Г-жа Лорна Финферли, звездоокая, зеленое солнце, одетая в золотую сетку, сквозь которую просвечивает персиковое тело, опять сидит за столом капитана. О чем он с ней разговаривает? Как бы мне хотелось, чтобы капитан ослеп! И не видел это персиковое тело, столь мало прикрытое, нет, обвитое тончайшим шелком. Зеленые туфельки – ах, какие туфельки! А какие в этих туфельках ножки… О лунносветлые икры, о тело, замкнутое, в отличие от них, в тугой шелк. О пупок, златая пещера! О других златых пещерах я не смею и думать…
Чтоб он ослеп, желаю я капитану за то, что он сидит так близко от этого пупка. Чтоб он ослеп, повторяю, этот капитан!
Немногим позже мое проклятие сбылось.
О чем она разговаривает с капитаном? Если бы этот г-н или д-р Эйринг заткнулся хоть на минуту, и если бы эта жабоглазая не стучала все время своей серебряной топталкой, притом еще чавкая, то я, наверное, расслышал бы, что Лорна говорит капитану. Был всего лишь один момент, когда одновременно утихли и Эйринг, и жабина топталка, и мне удалось услышать первое слово, вылетевшее из Лорниных уст: «Ветер неведомого». Оно же последнее.
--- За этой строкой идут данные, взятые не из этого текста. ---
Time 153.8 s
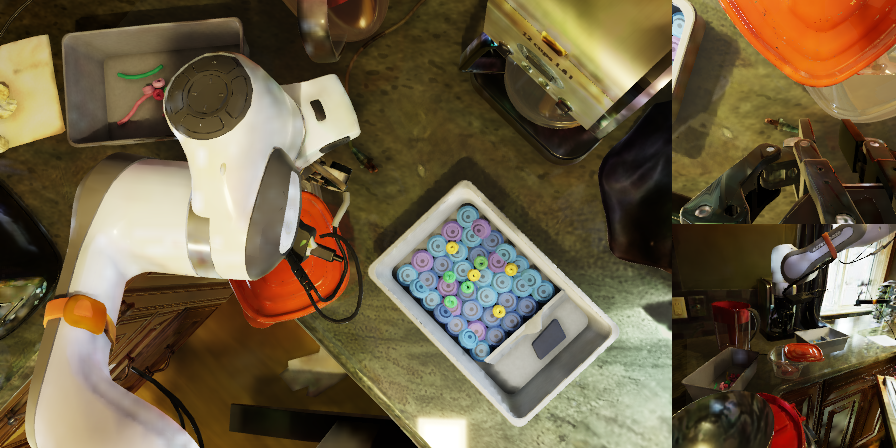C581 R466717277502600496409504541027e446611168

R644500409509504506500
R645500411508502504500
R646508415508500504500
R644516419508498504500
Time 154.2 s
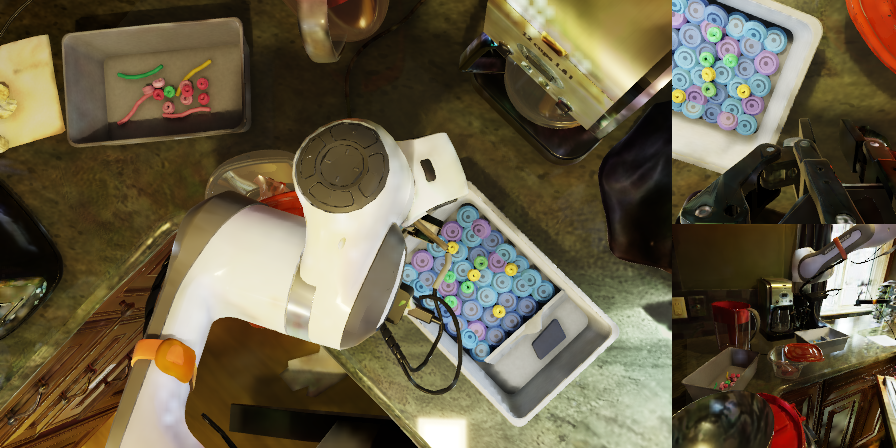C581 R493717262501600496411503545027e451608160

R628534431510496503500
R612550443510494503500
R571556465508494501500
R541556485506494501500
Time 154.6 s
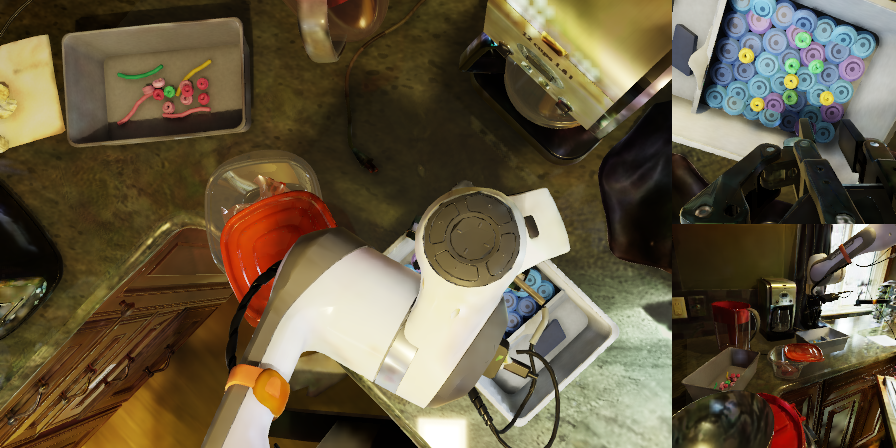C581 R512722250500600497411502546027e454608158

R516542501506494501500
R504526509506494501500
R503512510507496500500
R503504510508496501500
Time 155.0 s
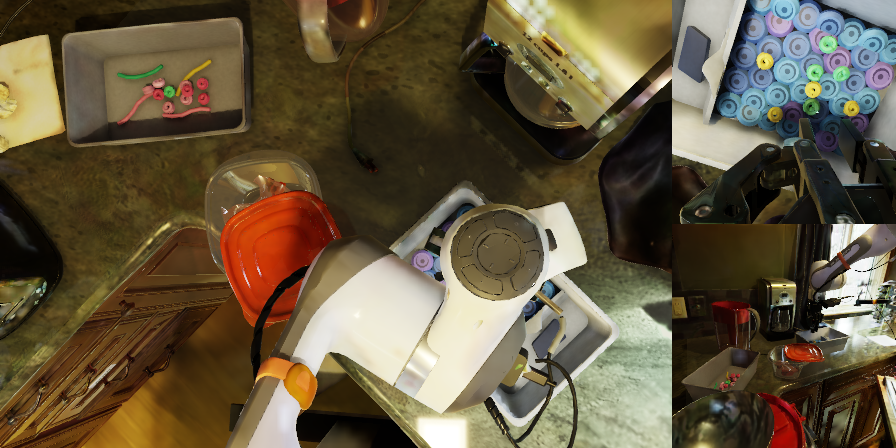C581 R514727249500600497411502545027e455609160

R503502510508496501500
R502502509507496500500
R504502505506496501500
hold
Я, как уже говорилось, умею вникать – я, бог Кадон. Я могу вникнуть в то, что делает хоть вождь апачей, хоть Зевс, Йегова, Мардук и прочая публика, я могу понять и плаксивого бергассессора, бродящего взад-вперед и ноющего: «В-память-вечну-буде-праве-и-Господь-нас-не-оставе», и морщинистошеюю жабу, и Эйринга с его душой-сарделькой, будь он хоть сто раз доктор, – я понимаю, что они не любят людей, и что Зевсу, Иегове или Мардуку одно удовольствие врезать чем-нибудь по копошащейся внизу толпе, если те вовремя не пали ниц и не вознесли положенную жертву, причем такую, которая им по вкусу: они любят и всегда требуют, чтобы жертвенные животные были без единого порока, чтобы им посвящали первый сноп и, как нередко бывало, первенца из каждой семьи, «предавая их огню», то есть сжигая на жертвеннике в нашу честь, как сожгли несчаст-нуюдочьИеффая…
…И все только ради того, чтобы мы, Зевс, Иегова, Мардук и я, бог Кадон, унялись хоть на то время, пока «благовонные курения достигают ноздрей наших», как сказано в Библии.